7. Charts & Visualizations

Create charts:

from openpyxl.chart import BarChart, LineChart, PieChart, Reference

wb = openpyxl.load_workbook('data.xlsx')
sheet = wb.active

# Bar chart
chart = BarChart()
chart.title = 'Sales by Category'
chart.x_axis.title = 'Category'
chart.y_axis.title = 'Sales'

data = Reference(sheet, min_col=2, min_row=1, max_row=10)
categories = Reference(sheet, min_col=1, min_row=2, max_row=10)

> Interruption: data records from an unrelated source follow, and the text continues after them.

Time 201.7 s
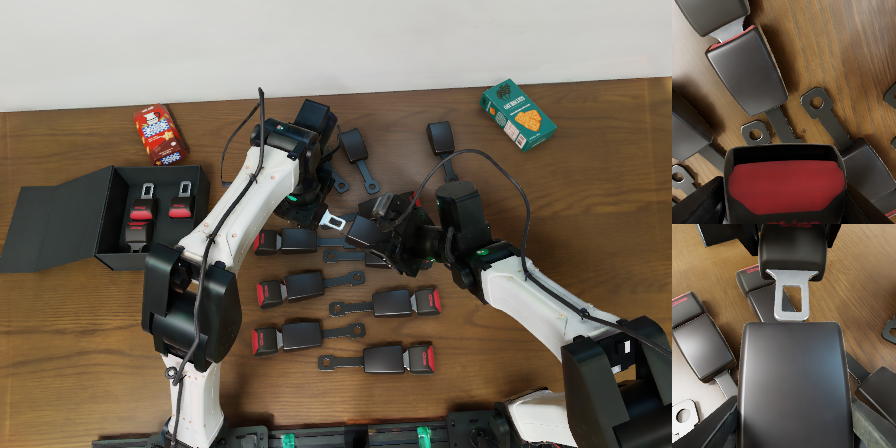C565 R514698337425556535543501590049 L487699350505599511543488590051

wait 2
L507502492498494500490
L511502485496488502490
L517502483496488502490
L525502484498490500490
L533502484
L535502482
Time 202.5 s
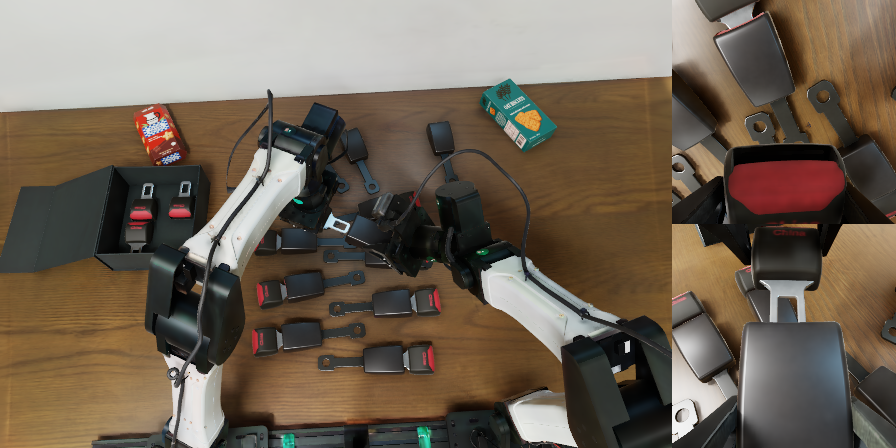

chart.add_data(data, titles_from_data=True)
chart.set_categories(categories)

sheet.add_chart(chart, 'E5')

# Line chart
line_chart = LineChart()
line_chart.title = 'Trend Over Time'
line_chart.add_data(data, titles_from_data=True)
line_chart.set_categories(categories)

# Pie chart
pie = PieChart()
pie.title = 'Market Share'
pie.add_data(data, titles_from_data=True)
pie.set_categories(categories)

wb.save('data.xlsx')

8. Working with Multiple Sheets

Manage sheets:

import openpyxl

wb = openpyxl.load_workbook('data.xlsx')

# Create new sheet
new_sheet = wb.create_sheet('Summary')

# List all sheets
print(wb.sheetnames)

# Access specific sheet
sheet = wb['Sheet1']

# Copy sheet
source = wb['Sheet1']
target = wb.copy_worksheet(source)
target.title = 'Sheet1_Copy'

# Delete sheet
del wb['OldSheet']

# Reorder sheets
wb.move_sheet('Summary', offset=-1)

wb.save('data.xlsx')

9. Common Workflows

Merge multiple Excel files

import pandas as pd
import glob

# Read all Excel files
files = glob.glob('data/*.xlsx')

dfs = []
for file in files:
    df = pd.read_excel(file)
    dfs.append(df)

# Combine
combined = pd.concat(dfs, ignore_index=True)

# Save
combined.to_excel('merged.xlsx', index=False)

Create pivot table

import pandas as pd

df = pd.read_excel('sales.xlsx')

# Create pivot table
pivot = pd.pivot_table(
    df,
    values='Sales',
    index='Category',
    columns='Region',
    aggfunc='sum',
    margins=True
)

pivot.to_excel('pivot.xlsx')

Generate report from template

import openpyxl
from datetime import datetime

# Load template
wb = openpyxl.load_workbook('template.xlsx')
sheet = wb.active

# Fill in data
sheet['B2'] = datetime.now().strftime('%Y-%m-%d')
sheet['B3'] = 'Q1 2026'
sheet['B4'] = 'Sales Department'

# Add calculated values
sheet['D10'] = '=SUM(D2:D9)'

# Save with new name
wb.save(f'report_{datetime.now().strftime("%Y%m%d")}.xlsx')

Tools Required

Install necessary tools:

Linux (Ubuntu/Debian):

sudo apt-get install python3-pip libreoffice gnumeric
pip3 install openpyxl pandas xlrd xlsxwriter

macOS:

brew install libreoffice
pip3 install openpyxl pandas xlrd xlsxwriter

Windows:

pip install openpyxl pandas xlrd xlsxwriter
# Install LibreOffice manually

Security Notes

✅ Validate file paths and extensions
✅ Check file sizes before loading
✅ Sanitize user input in formulas (prevent formula injection)
✅ Be cautious with macro-enabled files (.xlsm)
✅ Validate data types and ranges
✅ Don't execute external links automatically
✅ Use read-only mode when just analyzing

When to Use This Skill

Use /xlsx when the user:

Wants to read data from Excel files
Needs to create spreadsheets from data
Wants to convert between Excel/CSV/JSON formats
Asks to analyze or validate spreadsheet data
Needs to generate reports from templates
Wants to add formulas or formatting
Asks to merge or split Excel files
Needs to create charts or pivot tables

Always preview changes before saving over existing files.